Thankfully, our sweet Oliver has no long term effects or symptoms. No more follow ups with specialists. The brain is truly a remarkably resilient and malleable organ at that age. So we are happy for the positive outcome...
But the experience still lingers in my mind. And what makes it even harder is I am frequently inside that same hospital for other work related meetings and events. It is so difficult to walk past the ER, and the MRI room, and the OR waiting area...
I have even asked colleagues to move locations of meetings to other places. I realized early on that these experiences are clear indicators of post-traumatic stress disorder, PTSD.
I am currently in counseling to process these feelings and my reactions, but the journey is difficult.

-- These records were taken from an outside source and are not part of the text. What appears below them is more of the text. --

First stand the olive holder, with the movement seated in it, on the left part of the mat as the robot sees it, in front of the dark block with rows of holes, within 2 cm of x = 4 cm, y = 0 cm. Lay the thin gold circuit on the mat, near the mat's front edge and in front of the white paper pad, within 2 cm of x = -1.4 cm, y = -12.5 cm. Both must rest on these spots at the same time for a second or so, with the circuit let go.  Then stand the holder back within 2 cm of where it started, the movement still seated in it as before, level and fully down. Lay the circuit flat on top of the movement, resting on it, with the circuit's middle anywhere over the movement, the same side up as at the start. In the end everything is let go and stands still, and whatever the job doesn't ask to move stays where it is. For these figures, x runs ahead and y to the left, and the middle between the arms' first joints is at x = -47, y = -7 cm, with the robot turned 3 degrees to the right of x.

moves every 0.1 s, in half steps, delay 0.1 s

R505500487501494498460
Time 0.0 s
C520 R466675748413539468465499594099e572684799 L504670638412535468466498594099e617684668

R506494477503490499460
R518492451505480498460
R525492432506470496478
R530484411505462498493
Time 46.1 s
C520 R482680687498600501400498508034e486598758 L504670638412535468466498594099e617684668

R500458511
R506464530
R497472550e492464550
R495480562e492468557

It gets easier with time, but I still experience the anxiety and mood changes when I think about it, or when I see the hospital, or park in the garage.
Again, the story has a happy ending for our son who thankfully was far too young to remember any of this, and also such a fighter that there are no lasting effects of either hospitalization... for him at least. For us, time will tell.
Mental health issues affect everyone, without discrimination. High functioning, Type A, well-educated, successful professors with supportive families are certainly not invincible. Even those with several advanced degrees in psychology!
The conversation needs to change so people can feel more free to share their stories, and to ask for help when it is needed. I’ll admit that there was a real feeling of shame and stigma for me. I should be stronger for my family. I can “take it”
But that way of thinking is fundamentally flawed. My experiences with Oliver have taught me that. I hope that sharing this lengthy story might resonate with some people. If you want to share anything woth me, you can always DM me.
In the end, mental health is health.